If the app does not use sync (is local-only), the Database instance can be configured to remove permanently by default:

const db = new Database({
  ...,
  // Not sure how to call this parameter, two ideas:
  removePermanentlyByDefault: true, // explicit name
  syncable: false, // more generic, could also control other behavior differences (can be a pro or con, not sure)
})

In that case, remove() destroys permanently by default.

I t would probably be possible to override it with { permanently: false }, but I'm not sure there are use cases for that -- maybe it's better to treat { syncable: false } as an optimization that skips keeping track of sync state altogether - WDYT?

I'm not entirely sure if this is the right design. I'd rather Model methods not have knowledge about Database configuration, and behave differently based on it. It feels wrong to me. And any library code to work with WatermelonDB would have to explicitly declare whether a remove is meant to be permanent or not.

On the other hand, unless you're syncing, using raw adapter methods, or unsafe raw SQL queries, the difference in behavior should be invisible - in both cases a removed record becomes invisible and unusable.

Also, for non-syncing apps, the need to specify { permanently: true } on every call would be very inconvenient and a regression (instead of an improvement) from just calling destroyPermanently() every time.

WDYT?

Descendants

By default, remove() removes all the record's descendants (children and their children, etc).

You can override this behavior and (possibly unsafely, depending on the app's semantics) force it to only remove the individual record:

// NOTE: I'm open to suggestions about this API, `descendants` is a confusing word for non-fluent English speakers
await model.remove({ descendants: false })

By default, descendants are determined using Model.associations. All tables that a model has_many of is considered to be descendant. For example:

export default class Comment extends Model {
  static associations = associations(
    ['tasks', { type: 'belongs_to', key: 'task_id' }], // parent
    ['attachments', { type: 'has_many', foreignKey: 'parent_id' }], // child (descendant)
  )
}

Removing a comment will also delete all attachments where attachment.parent_id == comment.id.

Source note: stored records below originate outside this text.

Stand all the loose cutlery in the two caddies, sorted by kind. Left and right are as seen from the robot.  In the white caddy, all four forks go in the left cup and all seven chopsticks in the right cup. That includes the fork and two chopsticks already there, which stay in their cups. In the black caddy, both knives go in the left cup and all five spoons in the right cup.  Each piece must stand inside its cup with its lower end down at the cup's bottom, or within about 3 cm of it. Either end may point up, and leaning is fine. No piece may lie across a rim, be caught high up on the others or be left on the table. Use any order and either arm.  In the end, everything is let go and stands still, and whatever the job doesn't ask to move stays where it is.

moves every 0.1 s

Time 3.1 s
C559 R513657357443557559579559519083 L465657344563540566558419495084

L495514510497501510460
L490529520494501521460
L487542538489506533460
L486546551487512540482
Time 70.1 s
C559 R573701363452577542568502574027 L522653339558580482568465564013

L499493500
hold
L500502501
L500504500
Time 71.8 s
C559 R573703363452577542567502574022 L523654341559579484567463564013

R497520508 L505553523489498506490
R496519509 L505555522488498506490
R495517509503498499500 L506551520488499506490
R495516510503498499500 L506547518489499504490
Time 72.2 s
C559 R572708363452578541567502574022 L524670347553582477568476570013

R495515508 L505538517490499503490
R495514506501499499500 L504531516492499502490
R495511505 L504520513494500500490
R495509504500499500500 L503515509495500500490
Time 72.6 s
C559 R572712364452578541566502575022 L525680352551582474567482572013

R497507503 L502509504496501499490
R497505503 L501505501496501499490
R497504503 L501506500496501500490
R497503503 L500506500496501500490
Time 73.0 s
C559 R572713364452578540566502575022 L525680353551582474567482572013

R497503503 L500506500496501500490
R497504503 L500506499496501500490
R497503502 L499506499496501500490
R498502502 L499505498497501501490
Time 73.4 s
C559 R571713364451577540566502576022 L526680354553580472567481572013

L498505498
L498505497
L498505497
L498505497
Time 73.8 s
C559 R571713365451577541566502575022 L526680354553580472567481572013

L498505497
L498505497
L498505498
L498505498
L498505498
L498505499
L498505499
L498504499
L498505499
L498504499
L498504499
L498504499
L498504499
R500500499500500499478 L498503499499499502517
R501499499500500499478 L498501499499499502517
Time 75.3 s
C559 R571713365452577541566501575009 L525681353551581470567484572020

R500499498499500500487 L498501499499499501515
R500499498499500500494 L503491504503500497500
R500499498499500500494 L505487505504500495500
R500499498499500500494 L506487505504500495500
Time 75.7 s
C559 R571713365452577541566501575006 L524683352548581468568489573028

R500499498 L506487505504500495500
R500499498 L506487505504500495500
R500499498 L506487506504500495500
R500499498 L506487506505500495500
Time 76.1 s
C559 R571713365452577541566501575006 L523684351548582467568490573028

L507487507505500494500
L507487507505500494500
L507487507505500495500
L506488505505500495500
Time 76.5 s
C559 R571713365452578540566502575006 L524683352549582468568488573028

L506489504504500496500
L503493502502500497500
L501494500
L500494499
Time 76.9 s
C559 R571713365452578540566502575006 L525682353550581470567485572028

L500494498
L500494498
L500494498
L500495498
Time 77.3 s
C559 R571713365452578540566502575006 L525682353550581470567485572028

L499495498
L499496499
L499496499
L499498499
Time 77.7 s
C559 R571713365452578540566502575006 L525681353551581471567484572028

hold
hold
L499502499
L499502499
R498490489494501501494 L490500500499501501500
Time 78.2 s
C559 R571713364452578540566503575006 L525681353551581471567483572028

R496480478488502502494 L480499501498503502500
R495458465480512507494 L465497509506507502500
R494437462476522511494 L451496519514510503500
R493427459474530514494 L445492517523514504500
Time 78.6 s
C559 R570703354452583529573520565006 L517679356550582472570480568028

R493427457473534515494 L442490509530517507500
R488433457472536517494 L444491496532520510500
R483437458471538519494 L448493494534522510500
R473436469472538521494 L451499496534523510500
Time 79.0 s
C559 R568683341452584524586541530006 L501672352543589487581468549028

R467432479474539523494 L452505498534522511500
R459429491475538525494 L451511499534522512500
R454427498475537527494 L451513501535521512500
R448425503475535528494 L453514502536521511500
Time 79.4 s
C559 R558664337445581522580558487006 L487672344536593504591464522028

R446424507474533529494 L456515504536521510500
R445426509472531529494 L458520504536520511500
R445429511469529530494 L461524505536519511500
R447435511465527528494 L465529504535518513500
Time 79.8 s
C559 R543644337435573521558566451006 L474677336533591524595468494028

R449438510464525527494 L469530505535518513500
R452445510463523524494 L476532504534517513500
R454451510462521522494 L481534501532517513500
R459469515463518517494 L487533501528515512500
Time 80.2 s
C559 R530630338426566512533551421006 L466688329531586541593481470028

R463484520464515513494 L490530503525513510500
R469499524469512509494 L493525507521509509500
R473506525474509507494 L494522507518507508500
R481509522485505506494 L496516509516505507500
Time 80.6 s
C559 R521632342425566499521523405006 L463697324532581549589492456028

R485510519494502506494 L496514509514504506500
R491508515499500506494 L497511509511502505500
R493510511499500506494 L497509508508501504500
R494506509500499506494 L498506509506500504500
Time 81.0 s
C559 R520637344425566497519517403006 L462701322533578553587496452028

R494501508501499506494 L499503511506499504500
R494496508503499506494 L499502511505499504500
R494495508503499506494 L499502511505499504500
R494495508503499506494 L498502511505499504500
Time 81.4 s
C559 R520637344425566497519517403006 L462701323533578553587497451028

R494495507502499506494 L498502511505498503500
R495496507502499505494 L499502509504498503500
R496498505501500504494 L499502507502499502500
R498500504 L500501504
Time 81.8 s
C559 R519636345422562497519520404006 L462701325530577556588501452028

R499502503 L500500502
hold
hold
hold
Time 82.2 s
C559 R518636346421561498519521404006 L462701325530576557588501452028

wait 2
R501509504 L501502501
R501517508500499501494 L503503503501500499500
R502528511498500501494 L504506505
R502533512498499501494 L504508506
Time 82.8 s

This behavior can be overriden by implementing static childrenToRemove:

export default class Comment extends Model {
  static childrenToRemove(ids) {
    // ids is an array of RecordIds of comments that are about to be deleted
    // return a list of queries that find all descendants that need to be deleted, like so:
    return [
      {
        table: 'attachments',
        query: Q.and(
          Q.where('parent_id', Q.oneOf(ids)),
          Q.where('parent_type', 'comment')
        ),
      },
    ]
  }
}

Note that this method isn't called on every comment to delete, but instead, it's called once on the Comment table to determine all children of all comments that are about to be deleted. If the returned record queries also have descendants, Watermelon will recursively call all their childrenToRemove(). This way, fast tree deletion can be achieved with multiple descendant levels, and it could also be extended to fast deleting a result of a query, not an individual record.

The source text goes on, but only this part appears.